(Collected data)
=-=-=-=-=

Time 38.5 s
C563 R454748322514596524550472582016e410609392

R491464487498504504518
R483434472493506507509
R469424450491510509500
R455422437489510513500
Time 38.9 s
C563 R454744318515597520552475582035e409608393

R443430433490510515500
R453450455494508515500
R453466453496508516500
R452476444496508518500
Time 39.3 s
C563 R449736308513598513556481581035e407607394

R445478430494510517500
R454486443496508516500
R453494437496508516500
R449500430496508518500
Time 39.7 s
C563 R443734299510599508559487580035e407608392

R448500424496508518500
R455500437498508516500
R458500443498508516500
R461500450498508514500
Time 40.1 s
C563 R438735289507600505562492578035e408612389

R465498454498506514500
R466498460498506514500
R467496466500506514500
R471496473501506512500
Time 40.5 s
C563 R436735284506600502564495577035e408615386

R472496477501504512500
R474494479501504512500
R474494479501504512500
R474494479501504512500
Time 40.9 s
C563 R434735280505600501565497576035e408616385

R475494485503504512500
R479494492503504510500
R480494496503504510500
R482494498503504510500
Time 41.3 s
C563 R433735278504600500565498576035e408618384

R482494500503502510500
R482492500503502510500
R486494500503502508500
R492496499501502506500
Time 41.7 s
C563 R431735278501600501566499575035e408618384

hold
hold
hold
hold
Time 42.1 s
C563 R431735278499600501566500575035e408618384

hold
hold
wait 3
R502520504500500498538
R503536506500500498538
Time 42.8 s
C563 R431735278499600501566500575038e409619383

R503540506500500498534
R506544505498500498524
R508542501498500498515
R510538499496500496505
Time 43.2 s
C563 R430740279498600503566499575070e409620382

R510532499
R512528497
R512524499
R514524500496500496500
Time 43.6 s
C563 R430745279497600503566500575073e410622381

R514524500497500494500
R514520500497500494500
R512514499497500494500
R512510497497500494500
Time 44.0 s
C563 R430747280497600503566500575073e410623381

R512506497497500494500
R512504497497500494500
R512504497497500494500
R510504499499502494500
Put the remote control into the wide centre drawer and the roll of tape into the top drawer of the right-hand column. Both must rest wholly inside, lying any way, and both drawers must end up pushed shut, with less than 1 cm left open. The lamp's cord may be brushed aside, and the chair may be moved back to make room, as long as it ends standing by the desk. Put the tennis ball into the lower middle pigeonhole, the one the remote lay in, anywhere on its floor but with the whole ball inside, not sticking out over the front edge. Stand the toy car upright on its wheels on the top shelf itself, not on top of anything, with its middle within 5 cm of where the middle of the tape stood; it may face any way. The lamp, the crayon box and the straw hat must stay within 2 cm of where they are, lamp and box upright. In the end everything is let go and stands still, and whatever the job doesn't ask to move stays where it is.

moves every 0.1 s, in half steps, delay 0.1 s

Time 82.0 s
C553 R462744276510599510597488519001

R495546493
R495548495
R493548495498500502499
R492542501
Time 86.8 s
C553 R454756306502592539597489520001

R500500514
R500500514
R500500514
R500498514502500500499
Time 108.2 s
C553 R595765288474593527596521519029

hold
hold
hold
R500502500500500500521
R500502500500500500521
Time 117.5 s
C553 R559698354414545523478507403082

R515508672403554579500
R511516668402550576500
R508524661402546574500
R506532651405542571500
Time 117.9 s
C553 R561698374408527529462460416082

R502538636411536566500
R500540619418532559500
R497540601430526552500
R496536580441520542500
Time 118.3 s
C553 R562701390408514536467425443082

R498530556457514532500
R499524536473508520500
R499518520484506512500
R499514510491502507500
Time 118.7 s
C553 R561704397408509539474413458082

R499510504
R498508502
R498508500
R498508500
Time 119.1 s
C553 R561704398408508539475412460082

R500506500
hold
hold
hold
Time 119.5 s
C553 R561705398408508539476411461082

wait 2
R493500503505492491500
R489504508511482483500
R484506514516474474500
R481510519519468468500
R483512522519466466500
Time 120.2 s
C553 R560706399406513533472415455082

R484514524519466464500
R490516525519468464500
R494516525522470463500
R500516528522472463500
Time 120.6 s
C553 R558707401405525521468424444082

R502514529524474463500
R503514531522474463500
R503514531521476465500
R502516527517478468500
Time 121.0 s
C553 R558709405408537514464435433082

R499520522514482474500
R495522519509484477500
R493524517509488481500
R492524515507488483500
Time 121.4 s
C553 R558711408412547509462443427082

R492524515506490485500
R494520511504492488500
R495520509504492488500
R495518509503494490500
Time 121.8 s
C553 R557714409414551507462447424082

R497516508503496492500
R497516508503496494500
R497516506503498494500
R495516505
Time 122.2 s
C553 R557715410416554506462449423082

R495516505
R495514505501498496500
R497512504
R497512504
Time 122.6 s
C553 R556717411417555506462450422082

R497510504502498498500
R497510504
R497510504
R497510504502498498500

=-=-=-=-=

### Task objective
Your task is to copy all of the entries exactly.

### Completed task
Time 38.5 s
C563 R454748322514596524550472582016e410609392

R491464487498504504518
R483434472493506507509
R469424450491510509500
R455422437489510513500
Time 38.9 s
C563 R454744318515597520552475582035e409608393

R443430433490510515500
R453450455494508515500
R453466453496508516500
R452476444496508518500
Time 39.3 s
C563 R449736308513598513556481581035e407607394

R445478430494510517500
R454486443496508516500
R453494437496508516500
R449500430496508518500
Time 39.7 s
C563 R443734299510599508559487580035e407608392

R448500424496508518500
R455500437498508516500
R458500443498508516500
R461500450498508514500
Time 40.1 s
C563 R438735289507600505562492578035e408612389

R465498454498506514500
R466498460498506514500
R467496466500506514500
R471496473501506512500
Time 40.5 s
C563 R436735284506600502564495577035e408615386

R472496477501504512500
R474494479501504512500
R474494479501504512500
R474494479501504512500
Time 40.9 s
C563 R434735280505600501565497576035e408616385

R475494485503504512500
R479494492503504510500
R480494496503504510500
R482494498503504510500
Time 41.3 s
C563 R433735278504600500565498576035e408618384

R482494500503502510500
R482492500503502510500
R486494500503502508500
R492496499501502506500
Time 41.7 s
C563 R431735278501600501566499575035e408618384

hold
hold
hold
hold
Time 42.1 s
C563 R431735278499600501566500575035e408618384

hold
hold
wait 3
R502520504500500498538
R503536506500500498538
Time 42.8 s
C563 R431735278499600501566500575038e409619383

R503540506500500498534
R506544505498500498524
R508542501498500498515
R510538499496500496505
Time 43.2 s
C563 R430740279498600503566499575070e409620382

R510532499
R512528497
R512524499
R514524500496500496500
Time 43.6 s
C563 R430745279497600503566500575073e410622381

R514524500497500494500
R514520500497500494500
R512514499497500494500
R512510497497500494500
Time 44.0 s
C563 R430747280497600503566500575073e410623381

R512506497497500494500
R512504497497500494500
R512504497497500494500
R510504499499502494500
Put the remote control into the wide centre drawer and the roll of tape into the top drawer of the right-hand column. Both must rest wholly inside, lying any way, and both drawers must end up pushed shut, with less than 1 cm left open. The lamp's cord may be brushed aside, and the chair may be moved back to make room, as long as it ends standing by the desk. Put the tennis ball into the lower middle pigeonhole, the one the remote lay in, anywhere on its floor but with the whole ball inside, not sticking out over the front edge. Stand the toy car upright on its wheels on the top shelf itself, not on top of anything, with its middle within 5 cm of where the middle of the tape stood; it may face any way. The lamp, the crayon box and the straw hat must stay within 2 cm of where they are, lamp and box upright. In the end everything is let go and stands still, and whatever the job doesn't ask to move stays where it is.

moves every 0.1 s, in half steps, delay 0.1 s

Time 82.0 s
C553 R462744276510599510597488519001

R495546493
R495548495
R493548495498500502499
R492542501
Time 86.8 s
C553 R454756306502592539597489520001

R500500514
R500500514
R500500514
R500498514502500500499
Time 108.2 s
C553 R595765288474593527596521519029

hold
hold
hold
R500502500500500500521
R500502500500500500521
Time 117.5 s
C553 R559698354414545523478507403082

R515508672403554579500
R511516668402550576500
R508524661402546574500
R506532651405542571500
Time 117.9 s
C553 R561698374408527529462460416082

R502538636411536566500
R500540619418532559500
R497540601430526552500
R496536580441520542500
Time 118.3 s
C553 R562701390408514536467425443082

R498530556457514532500
R499524536473508520500
R499518520484506512500
R499514510491502507500
Time 118.7 s
C553 R561704397408509539474413458082

R499510504
R498508502
R498508500
R498508500
Time 119.1 s
C553 R561704398408508539475412460082

R500506500
hold
hold
hold
Time 119.5 s
C553 R561705398408508539476411461082

wait 2
R493500503505492491500
R489504508511482483500
R484506514516474474500
R481510519519468468500
R483512522519466466500
Time 120.2 s
C553 R560706399406513533472415455082

R484514524519466464500
R490516525519468464500
R494516525522470463500
R500516528522472463500
Time 120.6 s
C553 R558707401405525521468424444082

R502514529524474463500
R503514531522474463500
R503514531521476465500
R502516527517478468500
Time 121.0 s
C553 R558709405408537514464435433082

R499520522514482474500
R495522519509484477500
R493524517509488481500
R492524515507488483500
Time 121.4 s
C553 R558711408412547509462443427082

R492524515506490485500
R494520511504492488500
R495520509504492488500
R495518509503494490500
Time 121.8 s
C553 R557714409414551507462447424082

R497516508503496492500
R497516508503496494500
R497516506503498494500
R495516505
Time 122.2 s
C553 R557715410416554506462449423082

R495516505
R495514505501498496500
R497512504
R497512504
Time 122.6 s
C553 R556717411417555506462450422082

R497510504502498498500
R497510504
R497510504
R497510504502498498500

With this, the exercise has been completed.